EventView bug with very specific control flow structure.
With the following CF structure (this is the minimum to demonstrate the problem) a crash can occur with EventView scheduling:
* hltSteps
- filter_alg
- filter_alg2
* view_make_node
- filter_alg
- view_make_alg
* view_test_node
- view_test_alg
Necessary conditions:
- hltSteps must have StopOverride = False (other flags don't alter the problem, even though hltSteps is set as Sequential)
- filter_alg must pass
- filter_alg2 must fail
- view_make_alg must create at least 1 view
@ssnyder noticed that this was due to an algorithm (view_test_alg) running in a view while the event was already considered finished by the scheduler: see discussion here https://its.cern.ch/jira/browse/ATR-17940 assuming it's visible outside of ATLAS.

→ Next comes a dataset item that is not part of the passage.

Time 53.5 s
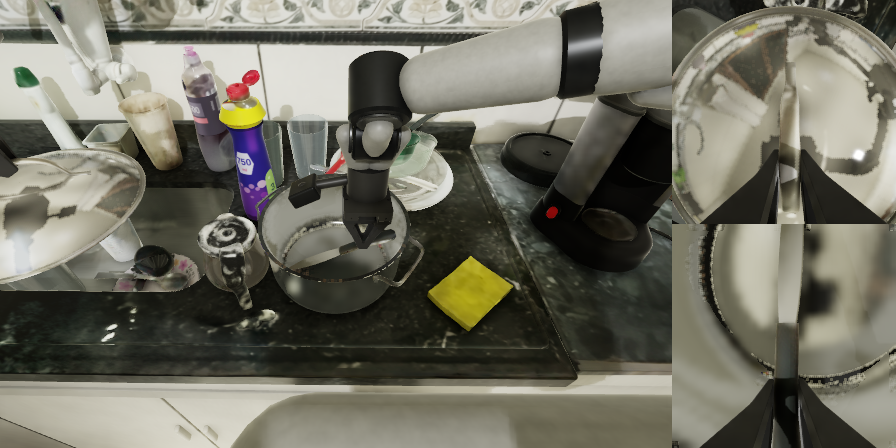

The re-use of filter_alg allows the graph traversal to "jump past" filter_alg2 and start scheduling other algorithms. Then, when filter_alg2 fails the event ends, but there is currently no protection for this possibility in view scheduling and a crash occurs.
Scott suggested the following fix:
diff --git a/GaudiHive/src/AvalancheSchedulerSvc.cpp b/GaudiHive/src/AvalancheSchedulerSvc.cpp
index bae703cff..35858f2c1 100644
--- a/GaudiHive/src/AvalancheSchedulerSvc.cpp
+++ b/GaudiHive/src/AvalancheSchedulerSvc.cpp
@@ -47,6 +47,17 @@ namespace
std::sort( v.begin(), v.end(), DataObjIDSorter() );
return v;
}
+
+ bool subSlotExecuting (const EventSlot& slot)
+ {
+ for (const EventSlot& ss : slot.allSubSlots) {
+ if (ss.algsStates.algsPresent( AlgsExecutionStates::SCHEDULED )) {
+ return true;
+ }
+ }
+ return false;
+ }
+
}
//===========================================================================
@@ -762,6 +773,7 @@ StatusCode AvalancheSchedulerSvc::updateStates( int si, const int algo_index, Ev
// Not complete because this would mean that the slot is already free!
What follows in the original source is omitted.